Managerial employees

The court in Walla Walla Union Bulletin, Inc. v. N.L.R.B., 631 F.2d 609 (9th Cir. 1980), reaffirmed that “[t]he question whether particular employees are supervisory or managerial and therefore excluded from the bargaining unit is one part of the Board’s determination of the unit composition.” Id. at 612 (citing NLRB v. Adrian Belt Co., 578 F.2d 1304, 1311 (9th Cir. 1978)). Just as it was described above, “[t]he Board’s determination as to any one particular personnel position is one of fact . . .[and] [t]he Boards findings of fact are conclusive if supported by substantial evidence in the record viewed as a whole.” Id. (citing NLRB v. Big Three Industries, Inc., 602 F.2d 898, 901 (9th Cir. 1979)).

The Court also observed that “[i]n contrast to ‘supervisory’ employees who are defined by the Act and excluded (in part) from its coverage, ‘managerial’ employees are not defined nor expressly excluded.
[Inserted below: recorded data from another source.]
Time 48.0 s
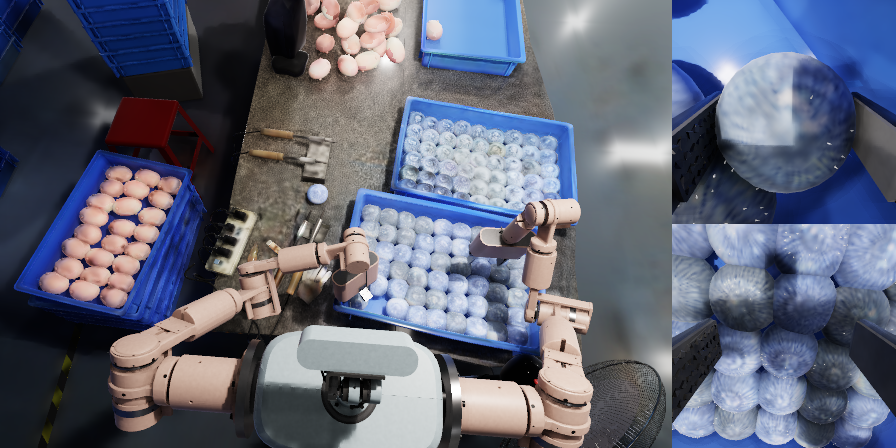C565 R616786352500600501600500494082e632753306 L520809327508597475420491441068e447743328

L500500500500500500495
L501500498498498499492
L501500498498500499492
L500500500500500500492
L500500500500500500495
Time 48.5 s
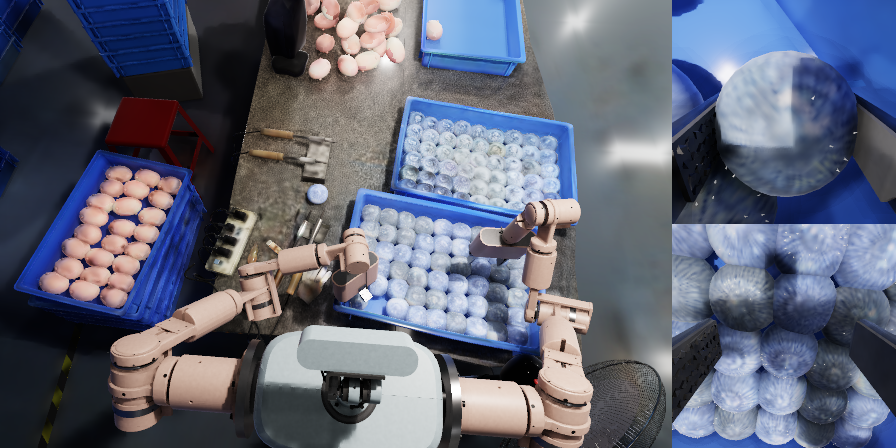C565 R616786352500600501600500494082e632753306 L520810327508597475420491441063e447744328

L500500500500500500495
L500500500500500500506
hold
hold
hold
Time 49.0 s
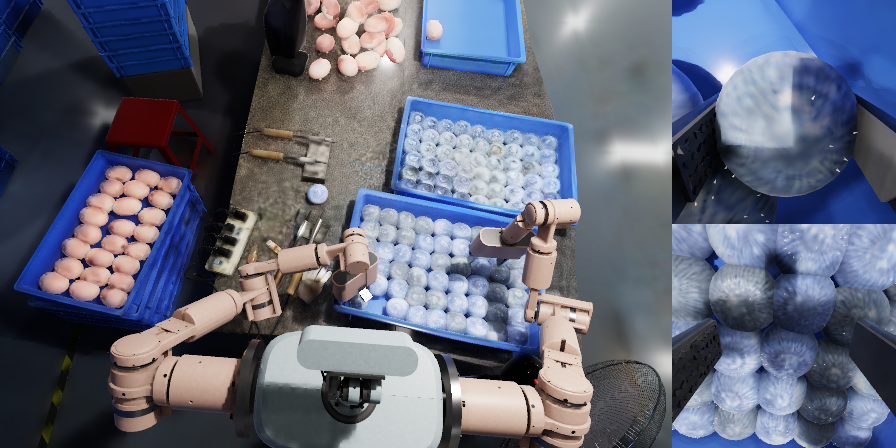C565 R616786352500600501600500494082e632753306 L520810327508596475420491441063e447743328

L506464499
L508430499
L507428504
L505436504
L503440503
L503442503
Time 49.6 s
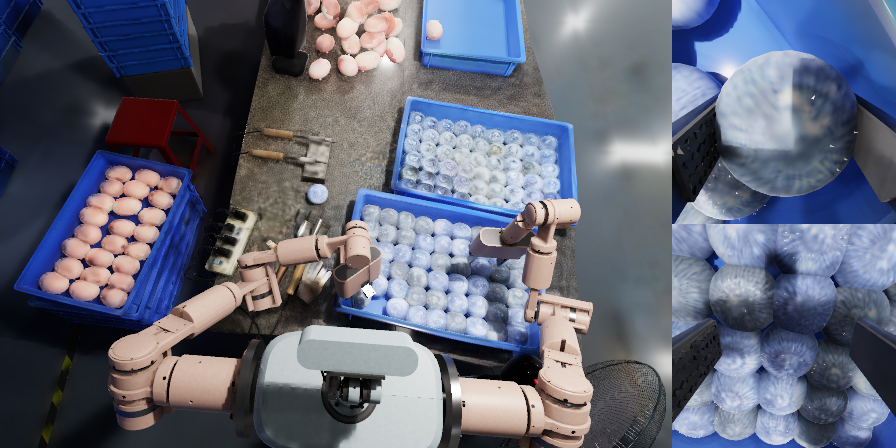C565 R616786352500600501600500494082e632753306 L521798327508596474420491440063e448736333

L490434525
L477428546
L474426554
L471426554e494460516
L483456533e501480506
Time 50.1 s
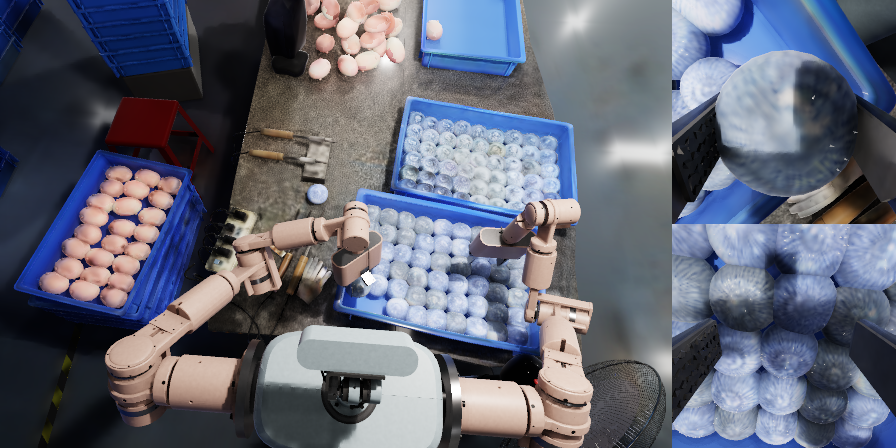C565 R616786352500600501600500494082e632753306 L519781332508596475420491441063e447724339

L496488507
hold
Nevertheless, managerial employees have been judicially excluded from the Act’s coverage.” Id; see, NLRB v. Yeshiva University, 444 U.S. 672 (1980); NLRB v. Bell Aerospace, 416 U.S. 267 (1974). In N.L.R.B. v. Yeshiva Univ., 444 U.S. 672 (1980), the Supreme Court held that managerial employees are “‘much higher in the managerial structure’ than those explicitly mentioned by Congress, which ‘regarded [them] as so clearly outside the Act that no specific exclusionary provision was thought necessary.’” Id. at 682 (quoting NLRB v. Bell Aerospace Co., 416 U.S. at 283).

“Managerial employees ‘forumulate and effectuate management policies by expressing and making operative the decisions of their employer.’” Walla Walla, 631 F.2d at 612 (quoting Yeshiva, 444 U.S. at 682). “The specific job title of the employee is not controlling . . . [a reviewing court] must examine the employee’s actual job responsibility, authority, and relationship to management.” Id. “An employee who exercises discretion within or even independently of established employer policy may be aligned with management.” Id. at 612-13 (citing Yeshiva, 444 U.S. at 683). “The Board has established no firm criteria for determining when a[n] employee is so aligned with management. Normally an employee may be excluded as managerial ‘only if he represents management interests by taking or recommending discretionary actions that effectively control or implement employer policy.’” Id. at 613 (quoting Yeshiva, 444 U.S. at 683).

In N.L.R.B. v. Meenan Oil Co., L.P., supra, the Second Circuit held that “[m]anagerial employees are ‘those who formulate and effectuate management policies by expressing and making operative the decisions of their employer and who have discretion in the performance of their jobs independent of their employer’s established policies.’” 139 F.3d at 319 (quoting S.S. Joachim and Anne Residence, 314 NLRB 1191, 1194 n. 6 (1994)). Moreover, the Court also noted, “[l]ike confidential employees, managerial employees are excluded from the protection of the NLRA by an exception established by the Board and approved by the courts.” Id. (citing Yeshiva, 444 U.S. 682-83).

“This exclusion recognizes that managers’ interests are generally aligned with those of the employer.” Id. (citing Northeast Utils. Serv. Corp. v. NLRB, 35 F.3d 621, 626 (1st Cir.1994)). “Therefore, all managerial employees are excluded, not just those in positions which may give rise to labor-related conflicts of interest.” Id. (citing NLRB v. Bell Aerospace Co., 416 U.S. 267, 275, (1974)).The Court also reaffirmed that, “[a]n employee may be excluded as managerial only if he represents management interests by taking or recommending discretionary actions that effectively control or implement employer policy.” Id. at 320 (citing Yeshiva, 444 U.S. at 683).